5. embargoed_receiving (P36): embargo ambiental coexistindo com contrato/empréstimo público.
6. debtor_contracts (P37): dívida ativa alta com recorrência de recebimento por contratos públicos.
7. srp_multi_org_hitchhiking (P56): ata SRP/ARP vinculada a contratos de múltiplos órgãos.
8. inexigibility_recurrence (P57): recorrência de inexigibilidade por fornecedor+órgão+objeto.

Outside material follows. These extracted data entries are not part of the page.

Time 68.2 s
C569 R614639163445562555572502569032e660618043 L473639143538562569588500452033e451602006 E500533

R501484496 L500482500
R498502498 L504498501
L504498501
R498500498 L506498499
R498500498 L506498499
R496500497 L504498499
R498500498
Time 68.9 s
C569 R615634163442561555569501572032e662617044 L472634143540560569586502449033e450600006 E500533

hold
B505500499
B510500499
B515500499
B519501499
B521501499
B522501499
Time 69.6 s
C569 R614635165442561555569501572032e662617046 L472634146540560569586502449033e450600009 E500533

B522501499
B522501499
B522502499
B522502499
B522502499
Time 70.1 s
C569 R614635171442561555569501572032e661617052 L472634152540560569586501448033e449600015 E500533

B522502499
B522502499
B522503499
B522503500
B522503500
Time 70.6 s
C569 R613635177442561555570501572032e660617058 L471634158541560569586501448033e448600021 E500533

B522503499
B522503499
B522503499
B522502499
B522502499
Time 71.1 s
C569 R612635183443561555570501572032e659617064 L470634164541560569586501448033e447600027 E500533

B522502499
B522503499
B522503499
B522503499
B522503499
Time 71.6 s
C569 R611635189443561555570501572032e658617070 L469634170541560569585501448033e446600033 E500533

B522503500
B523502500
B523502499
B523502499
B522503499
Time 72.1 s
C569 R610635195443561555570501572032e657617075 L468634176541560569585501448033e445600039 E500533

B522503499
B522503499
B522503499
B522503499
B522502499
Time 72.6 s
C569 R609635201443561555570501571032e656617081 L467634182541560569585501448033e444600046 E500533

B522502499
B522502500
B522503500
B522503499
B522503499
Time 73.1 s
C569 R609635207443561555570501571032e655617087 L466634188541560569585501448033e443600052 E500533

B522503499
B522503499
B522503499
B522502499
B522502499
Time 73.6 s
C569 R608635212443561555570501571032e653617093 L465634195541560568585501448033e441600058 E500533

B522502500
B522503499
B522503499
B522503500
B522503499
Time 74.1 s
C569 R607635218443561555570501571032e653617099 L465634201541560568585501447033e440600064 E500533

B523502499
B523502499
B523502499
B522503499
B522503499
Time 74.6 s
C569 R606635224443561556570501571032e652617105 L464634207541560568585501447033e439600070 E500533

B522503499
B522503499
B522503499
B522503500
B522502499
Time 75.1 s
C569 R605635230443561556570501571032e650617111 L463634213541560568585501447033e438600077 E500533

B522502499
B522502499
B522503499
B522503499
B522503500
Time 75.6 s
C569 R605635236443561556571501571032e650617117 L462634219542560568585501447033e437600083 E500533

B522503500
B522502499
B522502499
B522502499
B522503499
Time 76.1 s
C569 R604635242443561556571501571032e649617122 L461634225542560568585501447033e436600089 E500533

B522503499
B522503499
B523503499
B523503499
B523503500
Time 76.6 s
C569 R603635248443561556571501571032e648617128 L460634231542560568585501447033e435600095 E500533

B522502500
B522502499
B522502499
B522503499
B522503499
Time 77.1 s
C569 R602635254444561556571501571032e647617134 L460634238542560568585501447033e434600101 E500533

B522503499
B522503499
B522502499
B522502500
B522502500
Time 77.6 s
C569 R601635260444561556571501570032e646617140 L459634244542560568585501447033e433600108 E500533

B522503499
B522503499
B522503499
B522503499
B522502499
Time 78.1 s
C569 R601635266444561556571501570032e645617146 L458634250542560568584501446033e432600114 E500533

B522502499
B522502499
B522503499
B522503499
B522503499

Mudanças técnicas principais

• GET /api/v1/patterns/ (community) atualizado de 4 para 8 padrões.
• GET /api/v1/public/patterns/company/{cnpj_or_id} mantido (sem breaking de rota), com novo conteúdo factual community.
• Payload público padronizado com risk_signal, evidence_refs, evidence_count.
• Novas queries dedicadas public_pattern_*.cypher (8 arquivos).
• ETL ComprasNet: criação de relação determinística (:Contract)-[:REFERENTE_A]->(:Bid).
• Hardening público: bloqueio de CLAUDE.md e AGENTS*.md em boundary/checks.

Integridade pública

Os sinais e padrões refletem coocorrências em bases públicas e não constituem prova legal.

EN

Port of 8 factual public-safe patterns + release system

Scope of this release

• Port of the public-safe package of 8 community patterns with direct evidence.
• Public layer update with standardized non-accusatory response fields.
• Milestone-based SemVer release system with PT+EN notes.

Included patterns (8)

1. sanctioned_still_receiving (P02): active sanction and contract date overlap.
2. amendment_beneficiary_contracts (P09): amendment/grant beneficiary company with recorded contracts.
3. split_contracts_below_threshold (P19): recurring contracts below configured threshold.
4. contract_concentration (P24): supplier spend concentration above threshold in an agency.
5. embargoed_receiving (P36): environmental embargo coexisting with public contract/loan flow.
6. debtor_contracts (P37): high active debt with recurring public contract receipts.
7. srp_multi_org_hitchhiking (P56): same SRP/ARP bid record linked to multiple agencies.
8. inexigibility_recurrence (P57): recurring inexigibility for supplier+agency+object.

Key technical changes

• GET /api/v1/patterns/ (community) expanded from 4 to 8 patterns.
• GET /api/v1/public/patterns/company/{cnpj_or_id} kept stable (no endpoint break), now backed by the 8 factual community patterns.
• Public payload standardized with risk_signal, evidence_refs, evidence_count.
• Added 8 dedicated public_pattern_*.cypher queries.
• ComprasNet ETL now creates deterministic (:Contract)-[:REFERENTE_A]->(:Bid) linkage.
• Public boundary hardening blocks CLAUDE.md and AGENTS*.md from tracked/public scope.

Public integrity

Signals and patterns reflect co-occurrence in public records and are not legal proof.

Compatibility

• Breaking changes: none.
• Migration required: no.

Compare

v0.2.0...v0.3.0

Metadata

• Version: v0.3.0
• Target SHA: e9d32bd
• Previous tag: v0.2.0
• Date (UTC): 2026-03-01

v0.2.0

• Full code scope for the WTG public edition\n- Pattern engine endpoints disabled with explicit 503 pending validation\n- Public language and scope gates aligned for this release\n- Snapshot/privacy/compliance/security checks passing

WTG v0.1.0 public alpha

Initial public-safe open-core snapshot for World Transparency Graph (WTG).\n\nIncludes public-mode API guards, privacy gate tooling, synthetic demo dataset, and baseline CI/security workflows.